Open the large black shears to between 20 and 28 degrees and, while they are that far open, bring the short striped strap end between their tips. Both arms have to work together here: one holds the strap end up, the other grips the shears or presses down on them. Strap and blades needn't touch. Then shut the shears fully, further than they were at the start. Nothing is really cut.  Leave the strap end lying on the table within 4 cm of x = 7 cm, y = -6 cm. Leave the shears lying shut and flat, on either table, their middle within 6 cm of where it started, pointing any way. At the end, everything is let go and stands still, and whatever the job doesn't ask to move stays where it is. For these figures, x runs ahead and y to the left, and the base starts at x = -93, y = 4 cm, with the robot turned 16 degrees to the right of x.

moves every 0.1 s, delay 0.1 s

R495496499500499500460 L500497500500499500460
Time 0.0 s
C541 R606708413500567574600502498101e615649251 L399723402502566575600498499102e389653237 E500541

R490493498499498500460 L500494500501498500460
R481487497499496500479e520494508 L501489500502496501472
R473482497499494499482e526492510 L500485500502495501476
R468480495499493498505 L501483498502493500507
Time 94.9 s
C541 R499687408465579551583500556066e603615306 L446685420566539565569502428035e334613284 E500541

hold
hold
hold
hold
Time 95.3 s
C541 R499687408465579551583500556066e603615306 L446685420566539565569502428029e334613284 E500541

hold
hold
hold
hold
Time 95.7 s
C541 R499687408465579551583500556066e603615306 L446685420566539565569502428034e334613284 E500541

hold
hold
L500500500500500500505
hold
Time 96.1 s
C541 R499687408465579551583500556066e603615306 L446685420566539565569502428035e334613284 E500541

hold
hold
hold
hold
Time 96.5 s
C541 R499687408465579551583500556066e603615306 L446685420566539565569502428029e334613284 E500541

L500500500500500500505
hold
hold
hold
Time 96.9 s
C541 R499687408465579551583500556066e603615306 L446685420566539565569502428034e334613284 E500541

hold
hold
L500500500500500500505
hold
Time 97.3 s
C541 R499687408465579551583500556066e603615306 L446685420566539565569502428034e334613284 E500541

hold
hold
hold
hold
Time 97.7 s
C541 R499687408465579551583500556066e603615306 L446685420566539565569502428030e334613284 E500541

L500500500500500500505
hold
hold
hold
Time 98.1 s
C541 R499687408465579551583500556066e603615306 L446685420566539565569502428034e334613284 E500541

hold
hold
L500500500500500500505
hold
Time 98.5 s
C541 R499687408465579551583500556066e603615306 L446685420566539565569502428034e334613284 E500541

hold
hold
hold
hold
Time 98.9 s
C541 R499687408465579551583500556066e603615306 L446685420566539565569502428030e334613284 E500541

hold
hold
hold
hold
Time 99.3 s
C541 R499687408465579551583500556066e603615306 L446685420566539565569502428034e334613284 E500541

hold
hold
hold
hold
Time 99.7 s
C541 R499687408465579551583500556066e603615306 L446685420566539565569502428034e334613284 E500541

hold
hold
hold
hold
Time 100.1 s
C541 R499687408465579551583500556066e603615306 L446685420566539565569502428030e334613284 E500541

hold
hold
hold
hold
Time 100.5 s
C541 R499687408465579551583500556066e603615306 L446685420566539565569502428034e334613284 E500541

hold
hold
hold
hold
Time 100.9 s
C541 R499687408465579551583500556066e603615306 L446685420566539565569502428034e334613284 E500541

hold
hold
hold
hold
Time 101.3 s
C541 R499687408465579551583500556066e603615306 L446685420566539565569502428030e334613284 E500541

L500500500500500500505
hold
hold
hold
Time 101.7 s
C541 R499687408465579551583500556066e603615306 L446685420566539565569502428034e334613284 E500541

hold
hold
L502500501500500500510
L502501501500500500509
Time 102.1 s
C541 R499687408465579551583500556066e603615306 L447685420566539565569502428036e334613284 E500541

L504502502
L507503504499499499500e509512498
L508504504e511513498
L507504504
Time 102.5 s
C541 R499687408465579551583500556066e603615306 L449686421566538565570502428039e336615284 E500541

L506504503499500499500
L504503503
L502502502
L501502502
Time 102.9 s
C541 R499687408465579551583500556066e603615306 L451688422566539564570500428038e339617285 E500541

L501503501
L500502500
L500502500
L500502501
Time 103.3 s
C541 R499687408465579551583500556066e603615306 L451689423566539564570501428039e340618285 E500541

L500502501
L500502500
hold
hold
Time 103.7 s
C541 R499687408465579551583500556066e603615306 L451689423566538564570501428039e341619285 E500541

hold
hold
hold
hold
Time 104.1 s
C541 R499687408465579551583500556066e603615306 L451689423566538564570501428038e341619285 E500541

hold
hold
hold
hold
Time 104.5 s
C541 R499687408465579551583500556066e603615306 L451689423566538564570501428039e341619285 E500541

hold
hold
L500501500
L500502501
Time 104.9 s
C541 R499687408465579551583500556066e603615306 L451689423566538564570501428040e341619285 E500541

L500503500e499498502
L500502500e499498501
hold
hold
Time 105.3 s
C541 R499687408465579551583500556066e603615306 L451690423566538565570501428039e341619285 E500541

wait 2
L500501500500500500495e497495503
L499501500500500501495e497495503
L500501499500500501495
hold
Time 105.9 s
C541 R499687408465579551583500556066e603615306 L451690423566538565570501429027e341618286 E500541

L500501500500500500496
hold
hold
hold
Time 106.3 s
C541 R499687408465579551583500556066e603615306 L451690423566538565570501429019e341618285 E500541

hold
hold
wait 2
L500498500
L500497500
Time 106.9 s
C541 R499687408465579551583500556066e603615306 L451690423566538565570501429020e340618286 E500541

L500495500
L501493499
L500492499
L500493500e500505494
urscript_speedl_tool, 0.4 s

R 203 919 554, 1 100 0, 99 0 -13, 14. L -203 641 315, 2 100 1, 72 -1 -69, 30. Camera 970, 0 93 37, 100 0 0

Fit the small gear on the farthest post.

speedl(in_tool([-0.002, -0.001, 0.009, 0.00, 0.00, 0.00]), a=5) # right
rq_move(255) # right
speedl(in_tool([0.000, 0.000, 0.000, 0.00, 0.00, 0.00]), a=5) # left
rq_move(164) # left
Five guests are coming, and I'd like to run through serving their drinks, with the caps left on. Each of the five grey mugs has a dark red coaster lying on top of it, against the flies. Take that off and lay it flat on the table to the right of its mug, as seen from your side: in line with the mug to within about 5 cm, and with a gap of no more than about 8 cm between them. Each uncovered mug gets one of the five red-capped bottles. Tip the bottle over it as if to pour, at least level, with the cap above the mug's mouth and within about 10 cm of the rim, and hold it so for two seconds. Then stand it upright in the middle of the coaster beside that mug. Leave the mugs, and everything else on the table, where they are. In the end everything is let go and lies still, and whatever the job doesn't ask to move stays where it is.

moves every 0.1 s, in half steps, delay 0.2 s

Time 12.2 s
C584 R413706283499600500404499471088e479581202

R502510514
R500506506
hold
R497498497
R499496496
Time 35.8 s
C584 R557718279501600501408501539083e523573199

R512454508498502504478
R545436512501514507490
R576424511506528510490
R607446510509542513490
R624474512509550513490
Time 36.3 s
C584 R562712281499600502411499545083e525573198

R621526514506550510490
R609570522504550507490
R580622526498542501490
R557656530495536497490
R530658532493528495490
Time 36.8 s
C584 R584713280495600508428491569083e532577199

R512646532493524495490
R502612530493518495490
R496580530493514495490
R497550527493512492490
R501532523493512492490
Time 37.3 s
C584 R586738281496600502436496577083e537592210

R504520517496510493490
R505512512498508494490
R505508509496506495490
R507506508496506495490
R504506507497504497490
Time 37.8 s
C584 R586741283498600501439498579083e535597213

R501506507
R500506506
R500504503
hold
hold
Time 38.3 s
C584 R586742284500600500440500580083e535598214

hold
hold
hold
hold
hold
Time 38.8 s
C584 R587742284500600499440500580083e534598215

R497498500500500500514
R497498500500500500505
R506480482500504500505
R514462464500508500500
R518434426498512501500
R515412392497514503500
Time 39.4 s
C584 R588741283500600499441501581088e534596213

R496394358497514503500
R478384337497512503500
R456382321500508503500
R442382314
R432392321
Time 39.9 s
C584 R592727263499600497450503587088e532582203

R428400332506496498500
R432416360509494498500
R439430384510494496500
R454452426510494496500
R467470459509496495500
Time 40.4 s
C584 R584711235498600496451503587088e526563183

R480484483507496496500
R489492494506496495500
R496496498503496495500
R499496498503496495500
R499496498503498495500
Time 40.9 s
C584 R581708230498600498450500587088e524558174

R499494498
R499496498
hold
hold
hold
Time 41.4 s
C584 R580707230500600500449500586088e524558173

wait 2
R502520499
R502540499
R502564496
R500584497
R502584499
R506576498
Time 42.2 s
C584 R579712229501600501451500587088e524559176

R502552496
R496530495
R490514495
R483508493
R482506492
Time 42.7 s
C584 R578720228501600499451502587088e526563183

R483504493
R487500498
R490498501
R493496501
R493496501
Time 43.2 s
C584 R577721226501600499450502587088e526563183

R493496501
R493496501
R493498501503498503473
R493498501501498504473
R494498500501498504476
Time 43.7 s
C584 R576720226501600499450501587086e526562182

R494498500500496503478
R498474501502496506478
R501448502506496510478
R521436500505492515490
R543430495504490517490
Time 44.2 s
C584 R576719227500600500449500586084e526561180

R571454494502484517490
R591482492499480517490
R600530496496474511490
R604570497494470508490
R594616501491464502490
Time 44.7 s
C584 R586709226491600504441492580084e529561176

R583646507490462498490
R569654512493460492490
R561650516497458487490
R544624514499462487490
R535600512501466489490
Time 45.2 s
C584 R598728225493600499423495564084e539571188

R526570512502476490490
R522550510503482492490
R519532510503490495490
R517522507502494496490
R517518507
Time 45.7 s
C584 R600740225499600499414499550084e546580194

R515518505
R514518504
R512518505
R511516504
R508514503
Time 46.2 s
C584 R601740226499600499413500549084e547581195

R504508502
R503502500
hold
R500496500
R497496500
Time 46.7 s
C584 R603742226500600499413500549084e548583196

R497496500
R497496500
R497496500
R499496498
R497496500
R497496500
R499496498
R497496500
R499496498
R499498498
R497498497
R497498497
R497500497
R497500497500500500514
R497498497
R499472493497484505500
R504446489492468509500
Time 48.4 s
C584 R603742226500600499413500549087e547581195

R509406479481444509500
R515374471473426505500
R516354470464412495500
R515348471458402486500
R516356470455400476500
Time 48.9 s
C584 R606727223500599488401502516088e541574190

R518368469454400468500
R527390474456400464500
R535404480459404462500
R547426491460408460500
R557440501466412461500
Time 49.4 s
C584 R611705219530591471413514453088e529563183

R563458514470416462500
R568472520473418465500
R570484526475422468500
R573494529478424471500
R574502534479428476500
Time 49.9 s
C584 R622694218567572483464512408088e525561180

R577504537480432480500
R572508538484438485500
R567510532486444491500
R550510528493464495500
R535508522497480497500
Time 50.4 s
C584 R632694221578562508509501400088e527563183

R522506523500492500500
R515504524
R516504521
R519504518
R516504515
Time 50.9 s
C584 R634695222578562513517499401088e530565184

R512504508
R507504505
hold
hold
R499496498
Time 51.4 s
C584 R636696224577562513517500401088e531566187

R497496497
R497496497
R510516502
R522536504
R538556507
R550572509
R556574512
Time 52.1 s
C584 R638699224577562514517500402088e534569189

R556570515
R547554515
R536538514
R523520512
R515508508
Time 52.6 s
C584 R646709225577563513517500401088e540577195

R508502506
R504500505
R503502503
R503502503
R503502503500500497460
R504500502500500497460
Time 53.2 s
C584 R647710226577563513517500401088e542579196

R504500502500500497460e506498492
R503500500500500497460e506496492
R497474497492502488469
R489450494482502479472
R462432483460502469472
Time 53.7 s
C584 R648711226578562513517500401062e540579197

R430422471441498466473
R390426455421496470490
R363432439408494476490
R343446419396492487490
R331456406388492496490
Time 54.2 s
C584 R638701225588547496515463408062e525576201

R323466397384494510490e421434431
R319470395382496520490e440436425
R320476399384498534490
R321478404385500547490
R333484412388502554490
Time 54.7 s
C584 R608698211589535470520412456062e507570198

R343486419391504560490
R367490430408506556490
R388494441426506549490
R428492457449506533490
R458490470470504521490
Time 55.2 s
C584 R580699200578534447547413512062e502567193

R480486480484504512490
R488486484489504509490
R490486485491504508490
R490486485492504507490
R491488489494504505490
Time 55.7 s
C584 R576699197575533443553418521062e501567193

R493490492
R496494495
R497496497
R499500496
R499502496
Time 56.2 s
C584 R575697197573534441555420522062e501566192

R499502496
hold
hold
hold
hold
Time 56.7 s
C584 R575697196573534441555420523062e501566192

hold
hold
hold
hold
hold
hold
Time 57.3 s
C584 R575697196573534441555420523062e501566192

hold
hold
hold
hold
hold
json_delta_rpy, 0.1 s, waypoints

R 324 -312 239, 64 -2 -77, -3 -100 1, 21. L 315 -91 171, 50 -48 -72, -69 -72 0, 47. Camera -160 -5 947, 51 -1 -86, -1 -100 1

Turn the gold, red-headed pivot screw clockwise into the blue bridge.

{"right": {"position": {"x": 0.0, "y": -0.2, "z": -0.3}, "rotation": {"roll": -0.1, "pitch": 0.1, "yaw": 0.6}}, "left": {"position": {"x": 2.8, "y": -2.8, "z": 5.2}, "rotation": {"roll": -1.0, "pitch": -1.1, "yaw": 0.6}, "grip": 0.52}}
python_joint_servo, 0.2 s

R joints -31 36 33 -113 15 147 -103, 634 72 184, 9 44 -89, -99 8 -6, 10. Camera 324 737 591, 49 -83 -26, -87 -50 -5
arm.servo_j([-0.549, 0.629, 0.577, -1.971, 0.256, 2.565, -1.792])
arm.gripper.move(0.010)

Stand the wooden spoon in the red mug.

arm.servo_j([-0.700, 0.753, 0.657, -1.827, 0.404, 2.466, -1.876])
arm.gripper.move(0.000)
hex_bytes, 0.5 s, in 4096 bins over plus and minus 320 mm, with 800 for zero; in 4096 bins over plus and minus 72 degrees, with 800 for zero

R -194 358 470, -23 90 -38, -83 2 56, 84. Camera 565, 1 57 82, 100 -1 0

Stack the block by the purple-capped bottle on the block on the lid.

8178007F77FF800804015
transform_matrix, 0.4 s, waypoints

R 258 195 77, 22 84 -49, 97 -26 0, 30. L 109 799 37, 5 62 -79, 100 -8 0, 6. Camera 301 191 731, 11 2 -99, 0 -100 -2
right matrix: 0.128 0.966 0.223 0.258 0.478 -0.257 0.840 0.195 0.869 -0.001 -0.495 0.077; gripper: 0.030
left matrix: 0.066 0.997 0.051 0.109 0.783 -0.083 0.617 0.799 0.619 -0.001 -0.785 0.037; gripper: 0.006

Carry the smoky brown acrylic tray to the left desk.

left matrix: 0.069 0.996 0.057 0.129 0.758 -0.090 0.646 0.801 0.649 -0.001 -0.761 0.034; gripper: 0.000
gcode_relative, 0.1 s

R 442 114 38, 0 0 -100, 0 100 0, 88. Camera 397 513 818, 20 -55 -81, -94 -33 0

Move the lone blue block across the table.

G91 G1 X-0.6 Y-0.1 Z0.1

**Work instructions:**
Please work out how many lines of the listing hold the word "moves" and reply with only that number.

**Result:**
2